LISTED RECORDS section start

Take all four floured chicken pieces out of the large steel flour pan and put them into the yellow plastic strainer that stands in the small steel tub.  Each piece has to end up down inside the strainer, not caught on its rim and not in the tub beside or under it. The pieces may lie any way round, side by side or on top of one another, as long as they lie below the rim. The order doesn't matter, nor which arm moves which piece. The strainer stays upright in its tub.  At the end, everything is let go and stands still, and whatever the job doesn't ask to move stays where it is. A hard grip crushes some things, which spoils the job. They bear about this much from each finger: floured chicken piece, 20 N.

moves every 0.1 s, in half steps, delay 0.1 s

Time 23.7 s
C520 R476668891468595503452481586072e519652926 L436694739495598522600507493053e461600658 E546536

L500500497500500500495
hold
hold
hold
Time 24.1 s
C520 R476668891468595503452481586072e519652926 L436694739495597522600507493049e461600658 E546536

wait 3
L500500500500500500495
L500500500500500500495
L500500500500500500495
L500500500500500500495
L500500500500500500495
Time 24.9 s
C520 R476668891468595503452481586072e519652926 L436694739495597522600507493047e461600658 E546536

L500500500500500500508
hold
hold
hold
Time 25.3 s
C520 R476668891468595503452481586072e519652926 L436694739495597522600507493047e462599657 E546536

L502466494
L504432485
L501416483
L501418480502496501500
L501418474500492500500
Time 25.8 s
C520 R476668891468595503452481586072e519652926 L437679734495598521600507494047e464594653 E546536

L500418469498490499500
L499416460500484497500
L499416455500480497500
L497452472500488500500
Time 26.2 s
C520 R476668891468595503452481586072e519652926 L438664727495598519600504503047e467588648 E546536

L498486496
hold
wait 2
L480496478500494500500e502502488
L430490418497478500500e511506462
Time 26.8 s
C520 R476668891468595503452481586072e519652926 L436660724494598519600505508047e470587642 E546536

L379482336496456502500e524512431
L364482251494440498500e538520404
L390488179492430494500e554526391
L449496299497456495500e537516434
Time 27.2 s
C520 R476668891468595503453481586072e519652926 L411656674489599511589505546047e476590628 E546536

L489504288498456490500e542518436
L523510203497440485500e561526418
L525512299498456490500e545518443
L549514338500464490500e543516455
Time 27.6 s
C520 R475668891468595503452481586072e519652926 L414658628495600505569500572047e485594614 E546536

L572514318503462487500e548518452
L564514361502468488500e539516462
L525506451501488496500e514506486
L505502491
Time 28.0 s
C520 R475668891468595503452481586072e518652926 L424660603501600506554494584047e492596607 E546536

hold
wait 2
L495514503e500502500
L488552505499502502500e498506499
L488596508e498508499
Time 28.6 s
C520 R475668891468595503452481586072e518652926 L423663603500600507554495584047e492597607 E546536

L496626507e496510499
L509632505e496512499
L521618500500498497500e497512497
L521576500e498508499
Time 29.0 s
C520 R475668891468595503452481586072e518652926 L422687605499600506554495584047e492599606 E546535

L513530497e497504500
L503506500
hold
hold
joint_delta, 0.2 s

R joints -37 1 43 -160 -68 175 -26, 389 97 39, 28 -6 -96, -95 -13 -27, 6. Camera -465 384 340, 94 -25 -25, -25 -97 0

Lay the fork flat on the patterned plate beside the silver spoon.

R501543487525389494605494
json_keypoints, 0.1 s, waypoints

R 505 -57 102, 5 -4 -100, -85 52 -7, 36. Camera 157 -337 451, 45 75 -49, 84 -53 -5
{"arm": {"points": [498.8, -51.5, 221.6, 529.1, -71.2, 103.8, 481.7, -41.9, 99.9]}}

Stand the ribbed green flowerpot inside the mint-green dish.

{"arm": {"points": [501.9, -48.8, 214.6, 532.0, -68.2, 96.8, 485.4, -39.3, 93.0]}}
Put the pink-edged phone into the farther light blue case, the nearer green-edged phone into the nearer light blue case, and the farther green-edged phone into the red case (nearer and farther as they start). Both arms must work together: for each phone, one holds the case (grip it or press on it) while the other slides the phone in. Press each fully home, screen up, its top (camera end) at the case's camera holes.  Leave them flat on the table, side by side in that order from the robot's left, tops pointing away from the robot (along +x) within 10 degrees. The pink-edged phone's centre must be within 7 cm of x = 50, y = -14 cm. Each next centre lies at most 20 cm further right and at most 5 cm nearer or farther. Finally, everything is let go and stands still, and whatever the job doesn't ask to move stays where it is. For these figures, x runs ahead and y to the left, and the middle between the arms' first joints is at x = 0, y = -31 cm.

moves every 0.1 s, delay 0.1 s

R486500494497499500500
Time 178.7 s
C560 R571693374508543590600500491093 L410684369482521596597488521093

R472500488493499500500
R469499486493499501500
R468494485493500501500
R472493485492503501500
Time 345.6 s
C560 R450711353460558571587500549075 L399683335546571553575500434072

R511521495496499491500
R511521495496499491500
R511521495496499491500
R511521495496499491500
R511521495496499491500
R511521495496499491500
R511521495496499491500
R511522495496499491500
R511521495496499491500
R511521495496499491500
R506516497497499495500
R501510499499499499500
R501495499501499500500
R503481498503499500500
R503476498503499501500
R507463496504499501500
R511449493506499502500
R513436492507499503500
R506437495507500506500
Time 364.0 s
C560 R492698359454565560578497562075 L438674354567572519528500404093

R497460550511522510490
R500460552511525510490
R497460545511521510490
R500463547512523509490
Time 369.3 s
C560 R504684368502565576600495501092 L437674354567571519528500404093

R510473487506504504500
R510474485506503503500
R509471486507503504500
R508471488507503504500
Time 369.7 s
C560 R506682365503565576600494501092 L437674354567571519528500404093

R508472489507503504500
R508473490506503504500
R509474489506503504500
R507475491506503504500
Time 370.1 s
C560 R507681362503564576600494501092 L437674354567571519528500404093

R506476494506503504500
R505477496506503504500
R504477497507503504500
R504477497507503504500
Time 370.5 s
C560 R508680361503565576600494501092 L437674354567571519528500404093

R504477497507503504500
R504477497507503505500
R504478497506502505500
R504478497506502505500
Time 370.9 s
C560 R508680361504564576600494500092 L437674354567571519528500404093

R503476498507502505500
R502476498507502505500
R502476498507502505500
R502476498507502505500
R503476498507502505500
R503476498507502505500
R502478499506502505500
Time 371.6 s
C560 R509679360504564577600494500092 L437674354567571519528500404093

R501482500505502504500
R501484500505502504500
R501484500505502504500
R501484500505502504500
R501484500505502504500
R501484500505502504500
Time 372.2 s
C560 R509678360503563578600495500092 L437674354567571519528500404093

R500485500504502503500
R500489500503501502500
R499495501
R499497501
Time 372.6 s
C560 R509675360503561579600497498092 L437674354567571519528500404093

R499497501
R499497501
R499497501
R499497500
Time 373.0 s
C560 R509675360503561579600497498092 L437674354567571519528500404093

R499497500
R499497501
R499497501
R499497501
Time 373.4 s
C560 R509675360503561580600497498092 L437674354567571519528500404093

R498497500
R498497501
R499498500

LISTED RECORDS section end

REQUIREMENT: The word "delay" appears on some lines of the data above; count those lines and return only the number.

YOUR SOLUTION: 2